La broma del guardián de la Esfera de Marte, tan fuera del lugar, desconcertó a Cratos lo suficiente como para no negarse a su petición. Fobos dio a aquel silencio un significado positivo, formando con un giro de muñeca un portal entre ambos que daba a la más profunda oscuridad. El ángel de la Fuerza vio aquellas tinieblas con el ceño fruncido y una gran desconfianza, pero tras un minuto de reflexión, algo lo animó a acceder a la propuesta de Fobos. Se internó en el portal, sin dejar de mirar por encima del hombro a aquel anciano sonriente, preguntándose qué tramaba con todo esto.

Aqua no sintió ni un poquito de alivio porque el cosmos sobrenatural de Cratos abandonara Bluegrad, pues el ser que lo había sustituido era peor que un enemigo imbatible. Miedo, puro miedo encarnado, reptando hacia la inmóvil Triela para someterla a alguna maldad. ¡Cómo habría querido ir hasta ella y zurrar a ese viejo malévolo! ¡Cómo quería hacer algo, lo que fuera! Dio un paso.

—Trata de dar otro, apestoso pez. Trata —la animó Fobos, irritado solo por un segundo. Pronto el semblante se suavizó mientras se agachaba ante la santa de Sagitario, a quien observaba con curiosidad científica—. Se supone que los santos de Atenea sois humanos, que vuestros cuerpos son vulnerables bajo los mantos sagrados, sean de bronce, de plata y de oro. Entonces, dime, ¿cómo puedes respirar después de que los latidos de tu corazón se hayan detenido? ¿Estás muerta de verdad? Veámoslo.

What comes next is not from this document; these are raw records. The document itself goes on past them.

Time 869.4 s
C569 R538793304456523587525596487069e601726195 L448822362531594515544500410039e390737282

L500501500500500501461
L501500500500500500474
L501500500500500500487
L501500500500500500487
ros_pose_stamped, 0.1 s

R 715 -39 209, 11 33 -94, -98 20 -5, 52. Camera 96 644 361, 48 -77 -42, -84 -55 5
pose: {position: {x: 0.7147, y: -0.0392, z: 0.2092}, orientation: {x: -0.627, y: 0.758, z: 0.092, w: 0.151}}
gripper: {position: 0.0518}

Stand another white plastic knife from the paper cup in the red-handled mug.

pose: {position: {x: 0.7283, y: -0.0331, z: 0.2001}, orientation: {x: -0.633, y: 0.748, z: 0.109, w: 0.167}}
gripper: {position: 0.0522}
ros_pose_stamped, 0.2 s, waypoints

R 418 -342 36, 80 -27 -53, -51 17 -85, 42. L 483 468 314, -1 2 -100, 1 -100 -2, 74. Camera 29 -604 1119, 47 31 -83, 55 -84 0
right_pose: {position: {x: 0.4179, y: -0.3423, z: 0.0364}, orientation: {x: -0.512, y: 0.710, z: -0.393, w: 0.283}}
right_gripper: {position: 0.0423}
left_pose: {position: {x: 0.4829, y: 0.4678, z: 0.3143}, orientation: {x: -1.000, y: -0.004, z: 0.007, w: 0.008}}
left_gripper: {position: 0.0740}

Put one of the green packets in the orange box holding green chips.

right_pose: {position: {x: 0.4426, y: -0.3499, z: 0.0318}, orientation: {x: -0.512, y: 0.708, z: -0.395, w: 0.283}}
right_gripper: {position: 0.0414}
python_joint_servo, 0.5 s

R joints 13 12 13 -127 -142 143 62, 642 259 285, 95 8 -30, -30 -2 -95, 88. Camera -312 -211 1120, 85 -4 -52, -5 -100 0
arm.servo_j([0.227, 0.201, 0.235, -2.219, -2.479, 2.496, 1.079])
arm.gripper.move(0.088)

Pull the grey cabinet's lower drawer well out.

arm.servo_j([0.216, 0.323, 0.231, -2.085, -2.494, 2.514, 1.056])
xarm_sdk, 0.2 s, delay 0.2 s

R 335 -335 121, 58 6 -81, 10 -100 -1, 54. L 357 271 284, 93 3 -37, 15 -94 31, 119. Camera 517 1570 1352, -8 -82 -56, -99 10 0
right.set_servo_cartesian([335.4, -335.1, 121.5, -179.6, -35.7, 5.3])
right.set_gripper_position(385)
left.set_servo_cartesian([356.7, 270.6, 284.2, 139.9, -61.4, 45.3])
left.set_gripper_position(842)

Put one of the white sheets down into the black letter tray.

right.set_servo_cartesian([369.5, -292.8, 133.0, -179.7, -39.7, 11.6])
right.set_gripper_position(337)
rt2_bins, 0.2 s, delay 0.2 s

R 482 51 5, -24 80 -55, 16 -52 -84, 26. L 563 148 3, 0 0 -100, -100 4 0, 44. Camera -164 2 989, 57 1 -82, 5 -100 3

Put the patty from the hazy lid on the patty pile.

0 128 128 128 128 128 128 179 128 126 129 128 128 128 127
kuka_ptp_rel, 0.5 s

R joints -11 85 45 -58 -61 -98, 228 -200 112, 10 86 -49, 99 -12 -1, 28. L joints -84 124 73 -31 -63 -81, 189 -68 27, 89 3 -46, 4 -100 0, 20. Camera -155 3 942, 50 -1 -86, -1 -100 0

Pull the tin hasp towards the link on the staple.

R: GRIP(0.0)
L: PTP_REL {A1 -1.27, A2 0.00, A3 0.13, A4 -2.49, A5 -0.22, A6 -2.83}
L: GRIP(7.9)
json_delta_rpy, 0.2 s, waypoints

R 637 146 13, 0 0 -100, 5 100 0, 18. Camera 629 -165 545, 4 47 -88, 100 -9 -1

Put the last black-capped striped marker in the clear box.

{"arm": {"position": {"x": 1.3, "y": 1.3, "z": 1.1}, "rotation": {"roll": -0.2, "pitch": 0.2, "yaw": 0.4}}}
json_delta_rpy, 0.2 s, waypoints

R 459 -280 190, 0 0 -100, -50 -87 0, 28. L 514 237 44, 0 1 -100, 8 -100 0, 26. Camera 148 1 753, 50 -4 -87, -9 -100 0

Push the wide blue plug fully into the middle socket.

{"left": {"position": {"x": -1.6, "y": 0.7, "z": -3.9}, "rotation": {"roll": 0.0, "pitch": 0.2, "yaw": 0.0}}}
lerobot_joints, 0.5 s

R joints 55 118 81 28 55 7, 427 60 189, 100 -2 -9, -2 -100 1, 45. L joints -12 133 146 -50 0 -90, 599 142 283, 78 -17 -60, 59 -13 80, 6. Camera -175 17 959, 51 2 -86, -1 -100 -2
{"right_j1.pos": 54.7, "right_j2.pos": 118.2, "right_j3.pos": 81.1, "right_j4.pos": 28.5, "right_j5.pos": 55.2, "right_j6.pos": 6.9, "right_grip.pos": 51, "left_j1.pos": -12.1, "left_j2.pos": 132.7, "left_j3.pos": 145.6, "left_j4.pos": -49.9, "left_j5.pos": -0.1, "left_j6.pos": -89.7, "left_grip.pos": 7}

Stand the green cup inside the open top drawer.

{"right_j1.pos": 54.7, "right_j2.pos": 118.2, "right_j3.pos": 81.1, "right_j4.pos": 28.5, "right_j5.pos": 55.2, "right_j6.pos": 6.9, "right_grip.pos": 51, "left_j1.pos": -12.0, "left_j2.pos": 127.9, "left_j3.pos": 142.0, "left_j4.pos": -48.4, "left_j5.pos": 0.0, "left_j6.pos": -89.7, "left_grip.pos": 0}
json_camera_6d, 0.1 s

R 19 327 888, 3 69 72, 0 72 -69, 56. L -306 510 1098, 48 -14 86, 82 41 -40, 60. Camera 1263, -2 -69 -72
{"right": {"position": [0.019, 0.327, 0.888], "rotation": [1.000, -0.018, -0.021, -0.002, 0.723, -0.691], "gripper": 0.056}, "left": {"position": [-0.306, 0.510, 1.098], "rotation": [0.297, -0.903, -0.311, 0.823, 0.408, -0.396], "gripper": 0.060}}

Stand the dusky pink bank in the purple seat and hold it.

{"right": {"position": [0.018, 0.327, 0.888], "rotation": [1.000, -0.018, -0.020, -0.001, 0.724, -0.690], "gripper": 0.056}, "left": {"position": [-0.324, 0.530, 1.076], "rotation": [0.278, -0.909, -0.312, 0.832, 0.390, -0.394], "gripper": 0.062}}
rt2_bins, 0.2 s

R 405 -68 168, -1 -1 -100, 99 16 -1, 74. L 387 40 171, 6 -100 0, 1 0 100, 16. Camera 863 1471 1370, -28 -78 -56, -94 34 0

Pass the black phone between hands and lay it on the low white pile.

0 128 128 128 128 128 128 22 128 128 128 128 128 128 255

Sin ningún pudor, acercó la mano hacia la máscara dorada, acariciando el borde. En ese momento, Aqua le atravesó la cabeza con un puñetazo, pero fue como pasar a través de un verdadero fantasma, intangible a las cosas materiales. La santa de Cefeo, harta del miedo que había sentido por Cratos, reunió todas las fuerzas que tenía para dar esos pasos hacia tan poderoso enemigo, para lanzar aunque fuera un único golpe. Todo fue inútil. El rostro de Fobos seguía sonriendo, a pesar de que la mitad tenía la forma de un puño de plata: aquella situación le divertía muchísimo. Llegó incluso a reír cuando Aqua, mareada por el agotamiento, se apartó de él.

Pero no había tiempo para la diversión. El cuerpo de Triela tembló por completo, indicando que volvía al mundo de los vivos tras una experiencia cercana a la muerte. Fobos apartó la mano de la máscara, saciada su curiosidad, y se levantó, con las pupilas de los ojos bailando del portal oscuro hacia ella. No lo había cerrado.

—Será nuestro secreto —susurró el guardián de la Esfera de Marte, llevando un único dedo a sus labios curvados. Después, muy serio, miró a Aqua—: ¿A a qué esperas, pez inmundo? ¿Quieres que mueran tus compañeros?

Desapareció antes de que Aqua pudiera reaccionar a esa disparatada pregunta. Lo hizo riendo de tal forma que el sonido permaneció por toda la zona un rato más, mientras Aqua se atormentaba decidiendo a quién curar primero. Nadie más que Triela podría proteger Bluegrad de enemigos tan poderosos, y hasta de eso tenía dudas, pero Günther moriría si no se le atendía pronto. ¿Qué debería hacer?

Tal vez no importaba. Quizá por eso reía Fobos, el guardián de la Esfera de Marte. Porque hicieran lo que hicieran, estaban perdidos.

Pero aun así, Aqua actuó. Como una santa de Atenea, tuvo esperanza.